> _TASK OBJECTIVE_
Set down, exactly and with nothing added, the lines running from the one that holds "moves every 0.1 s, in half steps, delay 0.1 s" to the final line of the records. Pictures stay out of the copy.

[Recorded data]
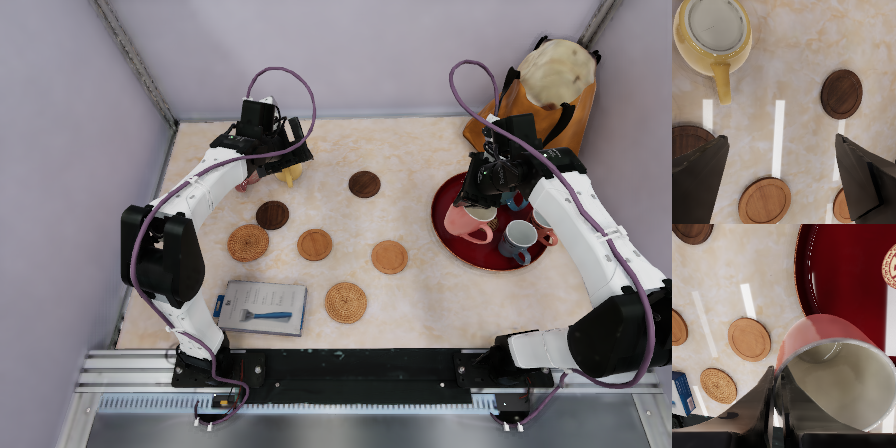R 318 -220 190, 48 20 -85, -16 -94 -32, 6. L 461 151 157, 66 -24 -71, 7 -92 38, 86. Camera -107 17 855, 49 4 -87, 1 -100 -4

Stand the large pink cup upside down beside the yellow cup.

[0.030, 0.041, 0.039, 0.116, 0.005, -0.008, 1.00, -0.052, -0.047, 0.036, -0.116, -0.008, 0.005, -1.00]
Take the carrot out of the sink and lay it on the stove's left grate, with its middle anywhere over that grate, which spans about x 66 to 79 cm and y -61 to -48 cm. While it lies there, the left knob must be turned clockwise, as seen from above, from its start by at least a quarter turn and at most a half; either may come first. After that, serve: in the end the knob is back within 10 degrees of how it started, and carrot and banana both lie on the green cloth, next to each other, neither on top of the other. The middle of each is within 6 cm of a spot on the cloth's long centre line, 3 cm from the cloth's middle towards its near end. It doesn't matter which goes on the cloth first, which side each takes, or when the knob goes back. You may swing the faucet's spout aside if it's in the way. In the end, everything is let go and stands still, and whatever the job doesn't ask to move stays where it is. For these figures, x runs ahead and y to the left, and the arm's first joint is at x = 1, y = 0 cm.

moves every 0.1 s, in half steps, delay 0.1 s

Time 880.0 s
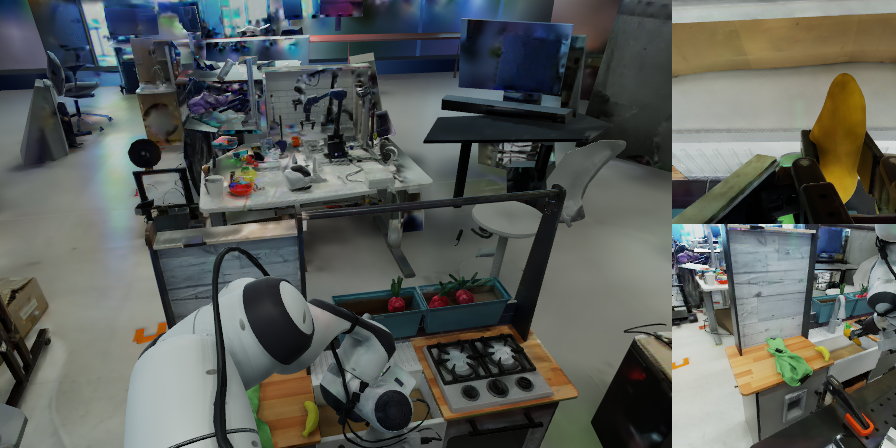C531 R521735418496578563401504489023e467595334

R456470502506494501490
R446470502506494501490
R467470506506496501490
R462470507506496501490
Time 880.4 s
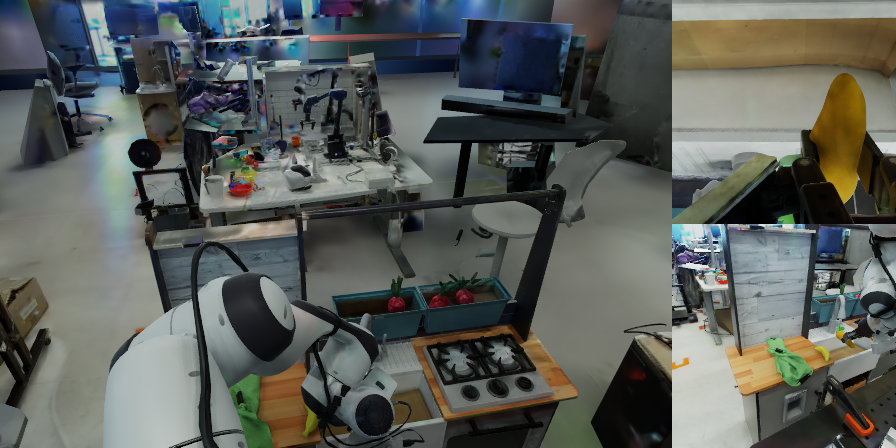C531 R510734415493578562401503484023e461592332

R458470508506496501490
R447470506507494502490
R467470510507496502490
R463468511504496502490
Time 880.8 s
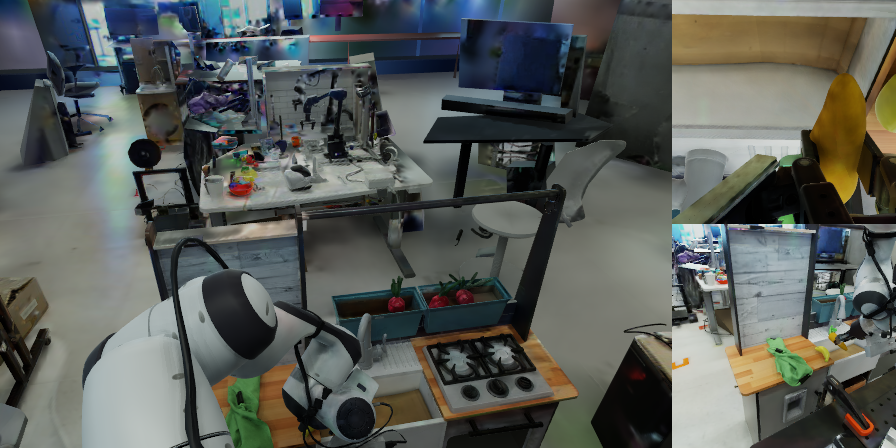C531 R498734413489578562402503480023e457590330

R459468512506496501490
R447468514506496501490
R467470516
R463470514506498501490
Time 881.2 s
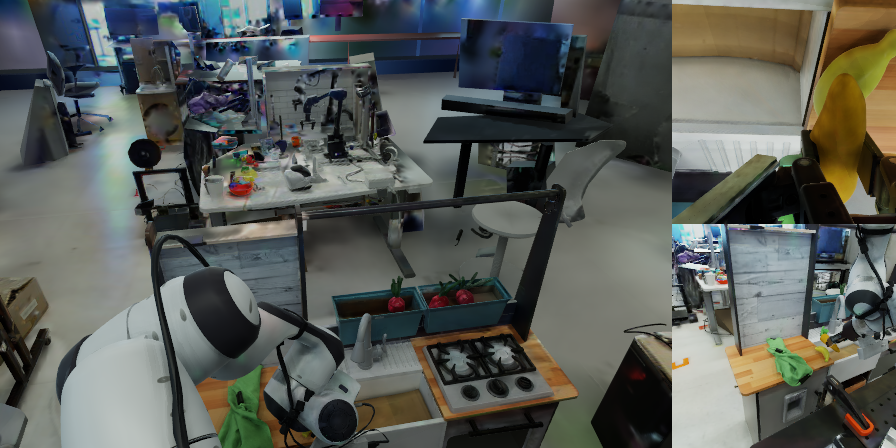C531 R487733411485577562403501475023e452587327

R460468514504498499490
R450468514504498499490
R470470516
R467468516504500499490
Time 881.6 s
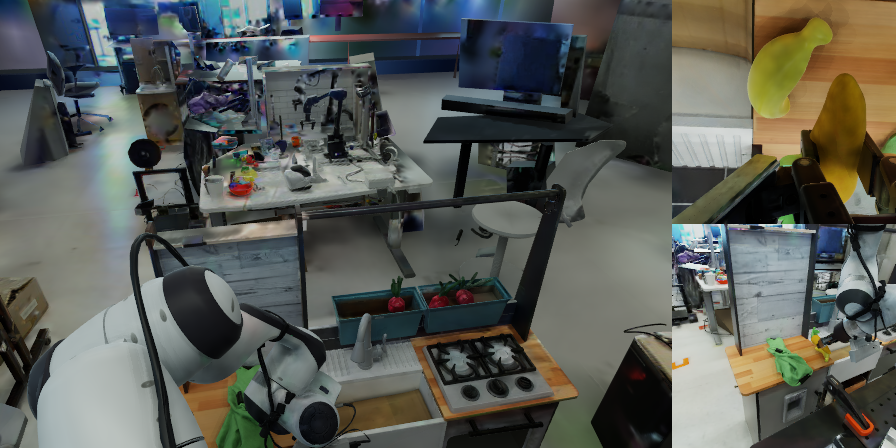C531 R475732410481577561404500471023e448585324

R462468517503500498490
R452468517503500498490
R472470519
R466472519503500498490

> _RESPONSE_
moves every 0.1 s, in half steps, delay 0.1 s

Time 880.0 s
C531 R521735418496578563401504489023e467595334

R456470502506494501490
R446470502506494501490
R467470506506496501490
R462470507506496501490
Time 880.4 s
C531 R510734415493578562401503484023e461592332

R458470508506496501490
R447470506507494502490
R467470510507496502490
R463468511504496502490
Time 880.8 s
C531 R498734413489578562402503480023e457590330

R459468512506496501490
R447468514506496501490
R467470516
R463470514506498501490
Time 881.2 s
C531 R487733411485577562403501475023e452587327

R460468514504498499490
R450468514504498499490
R470470516
R467468516504500499490
Time 881.6 s
C531 R475732410481577561404500471023e448585324

R462468517503500498490
R452468517503500498490
R472470519
R466472519503500498490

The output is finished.